EDITOR’S SUMMARY

A basic requirement for linked data is that records include structured and clear data about topics of interest or searched Things, formatted in ways that allow linking to other data. While linked data presents great potential for the library community, libraries’ existing digital knowledge is largely inaccessible, stuck in the increasingly obsolete MARC format, readable only by humans and certain library systems. To maximize the value of linked data using library content, important entities and relationships must be defined and made available, codings that are machine understandable must be adapted for linked data purposes, and persistent identifiers must be substituted for text. The Virtual International Authority File aggregates identifiers published by numerous sources in a variety of domains and languages to help produce a linked data collection of information on given topics, making possible rich linked data that is machine readable and presented in the user’s language. Since 1994 the Program for Cooperative Cataloging (PCC) has worked toward cost effective uniformity of library standards. The PCC’s ultimate goal is to transition from MARC to linked data through widespread adoption of standards and best practices by the library community.

KEYWORDS

linked data
MARC formats
cataloging
standards
machine readable data
persistent identifiers


From Records to Things: Managing the Transition from Legacy Library Metadata to Linked Data

by Carol Jean Godby and Karen Smith-Yoshimura

To make linked data work, the library community needs good data that is structured, unambiguous and published in a format that enables linking with data produced by other communities. Library data also needs to be more about the Things or the people, organizations, places and topics that users care about and that the library community has something to say about. These qualities are the keys to integrating libraries into the web, where users are now most likely to begin their quests for information.

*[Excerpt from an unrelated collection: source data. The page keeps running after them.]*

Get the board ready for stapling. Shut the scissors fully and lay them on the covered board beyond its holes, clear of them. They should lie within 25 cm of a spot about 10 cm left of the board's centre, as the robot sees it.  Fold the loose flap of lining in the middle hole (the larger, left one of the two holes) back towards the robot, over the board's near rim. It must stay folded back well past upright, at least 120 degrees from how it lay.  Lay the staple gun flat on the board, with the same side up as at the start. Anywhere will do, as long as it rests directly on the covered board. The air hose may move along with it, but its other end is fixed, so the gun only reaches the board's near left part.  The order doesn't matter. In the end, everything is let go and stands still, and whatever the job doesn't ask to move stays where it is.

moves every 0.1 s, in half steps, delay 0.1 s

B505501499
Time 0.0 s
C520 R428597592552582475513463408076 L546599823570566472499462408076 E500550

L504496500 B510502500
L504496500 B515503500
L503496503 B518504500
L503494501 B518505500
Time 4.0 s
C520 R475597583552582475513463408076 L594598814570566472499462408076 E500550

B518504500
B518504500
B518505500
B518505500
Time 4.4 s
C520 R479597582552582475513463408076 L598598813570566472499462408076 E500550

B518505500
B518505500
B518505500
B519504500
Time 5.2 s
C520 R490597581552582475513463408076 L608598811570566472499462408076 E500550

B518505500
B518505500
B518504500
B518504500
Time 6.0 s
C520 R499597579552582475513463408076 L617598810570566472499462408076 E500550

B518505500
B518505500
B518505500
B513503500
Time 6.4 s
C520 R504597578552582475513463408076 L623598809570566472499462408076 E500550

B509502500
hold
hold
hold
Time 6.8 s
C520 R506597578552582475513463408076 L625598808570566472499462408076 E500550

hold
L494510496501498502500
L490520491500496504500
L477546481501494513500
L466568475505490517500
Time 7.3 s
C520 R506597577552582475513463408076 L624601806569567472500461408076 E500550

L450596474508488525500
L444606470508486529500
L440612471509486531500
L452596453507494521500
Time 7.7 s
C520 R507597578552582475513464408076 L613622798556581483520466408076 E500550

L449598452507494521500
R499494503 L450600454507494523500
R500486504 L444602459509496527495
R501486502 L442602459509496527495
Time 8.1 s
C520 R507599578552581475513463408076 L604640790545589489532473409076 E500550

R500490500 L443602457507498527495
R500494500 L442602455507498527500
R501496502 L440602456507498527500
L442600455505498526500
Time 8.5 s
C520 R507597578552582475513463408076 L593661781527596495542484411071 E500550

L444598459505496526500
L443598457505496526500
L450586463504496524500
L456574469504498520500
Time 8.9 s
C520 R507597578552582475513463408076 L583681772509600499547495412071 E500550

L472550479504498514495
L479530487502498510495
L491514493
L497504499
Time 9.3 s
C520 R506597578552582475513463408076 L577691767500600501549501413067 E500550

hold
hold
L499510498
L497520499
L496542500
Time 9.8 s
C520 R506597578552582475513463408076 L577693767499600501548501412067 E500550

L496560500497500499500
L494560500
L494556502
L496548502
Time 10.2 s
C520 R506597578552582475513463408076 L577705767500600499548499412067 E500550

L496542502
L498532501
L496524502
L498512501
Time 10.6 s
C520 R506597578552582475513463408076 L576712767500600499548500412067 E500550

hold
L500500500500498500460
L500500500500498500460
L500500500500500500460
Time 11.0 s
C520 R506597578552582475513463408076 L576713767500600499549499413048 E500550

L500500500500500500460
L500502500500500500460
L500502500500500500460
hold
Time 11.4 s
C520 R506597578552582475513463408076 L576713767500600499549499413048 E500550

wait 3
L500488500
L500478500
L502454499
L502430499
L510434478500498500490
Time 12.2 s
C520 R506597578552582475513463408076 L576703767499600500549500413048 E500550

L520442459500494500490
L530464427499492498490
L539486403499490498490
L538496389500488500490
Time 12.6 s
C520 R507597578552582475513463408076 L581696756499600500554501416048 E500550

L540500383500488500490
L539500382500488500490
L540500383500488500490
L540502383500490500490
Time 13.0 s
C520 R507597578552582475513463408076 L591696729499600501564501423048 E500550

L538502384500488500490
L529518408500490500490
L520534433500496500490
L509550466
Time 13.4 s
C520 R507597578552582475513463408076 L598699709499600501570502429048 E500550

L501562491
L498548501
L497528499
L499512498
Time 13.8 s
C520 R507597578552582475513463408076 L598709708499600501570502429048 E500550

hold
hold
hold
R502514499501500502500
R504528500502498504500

Such conventions are already at work in Google’s production of Knowledge Cards, which integrate information mined from billions of web documents to produce simple and actionable displays about real-world Things or entities that underlie a search request issued in a particular language. For example, a search for “Chicago” returns the display shown in Figure 1. As a city, Chicago has a skyline and a map. It has points of interest such as parks, museums and universities. These entities have locations of their own. They may have hours of operation or host events for which tickets can be purchased. With this display, the user can get stuff done that would be much more difficult to accomplish if the search had returned a list of documents instead.

godby-figure-1

Figure 1. A Google Knowledge Card for the city of Chicago

Unfortunately, the library perspective is not well represented in Google’s Knowledge Cards, perhaps because much of our data is still confined to silos and is not comprehensible to the web at large. But Knowledge Cards offer both a glimpse of linked data’s promise and a warning that the library community has its work cut out to realize it.

In the rest of this article, we illustrate some milestones on the path from MARC to linked data by showing how translated works can be represented in a more deliberately defined entity-relationship model that can be expressed using persistent identifiers and revealed in MARC if certain practices are followed. We then discuss the efforts of the Program for Cooperative Cataloging (PCC) to convert recommendations by individual researchers for attaining greater machine understanding into best-practices conventions for the wider library community.

 

Defining Identifiers for Things

Researchers at OCLC and elsewhere are working to unlock the digital knowledge about creative works and their creators that libraries have been accumulating since the dawn of the computer age and make it available as linked data. Although libraries have been creating descriptions for decades using the MARC (or MAchine-Readable Cataloging) format, the results are intended primarily for human readers and are machine-processable only within library systems, not by third-party data consumers such as Google. To move forward, data scientists need to make progress on three goals:

1.     Define entities and relationships that are important to the library community. Many are commonplace and well understood, such as authors, subjects and publishers of creative works. But they are obscured in MARC and other library standards that rely too heavily on text and the tacit knowledge of human readers.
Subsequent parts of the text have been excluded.